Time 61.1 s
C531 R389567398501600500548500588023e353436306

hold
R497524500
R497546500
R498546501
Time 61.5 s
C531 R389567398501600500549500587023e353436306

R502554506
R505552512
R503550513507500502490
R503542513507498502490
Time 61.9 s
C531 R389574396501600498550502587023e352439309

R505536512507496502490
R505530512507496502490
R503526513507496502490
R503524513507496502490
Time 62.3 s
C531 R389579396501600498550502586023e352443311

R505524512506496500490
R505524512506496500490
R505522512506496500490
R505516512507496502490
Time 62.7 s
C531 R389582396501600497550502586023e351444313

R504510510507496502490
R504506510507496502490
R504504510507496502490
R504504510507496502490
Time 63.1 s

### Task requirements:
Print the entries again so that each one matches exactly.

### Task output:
Time 61.1 s
C531 R389567398501600500548500588023e353436306

hold
R497524500
R497546500
R498546501
Time 61.5 s
C531 R389567398501600500549500587023e353436306

R502554506
R505552512
R503550513507500502490
R503542513507498502490
Time 61.9 s
C531 R389574396501600498550502587023e352439309

R505536512507496502490
R505530512507496502490
R503526513507496502490
R503524513507496502490
Time 62.3 s
C531 R389579396501600498550502586023e352443311

R505524512506496500490
R505524512506496500490
R505522512506496500490
R505516512507496502490
Time 62.7 s
C531 R389582396501600497550502586023e351444313

R504510510507496502490
R504506510507496502490
R504504510507496502490
R504504510507496502490
Time 63.1 s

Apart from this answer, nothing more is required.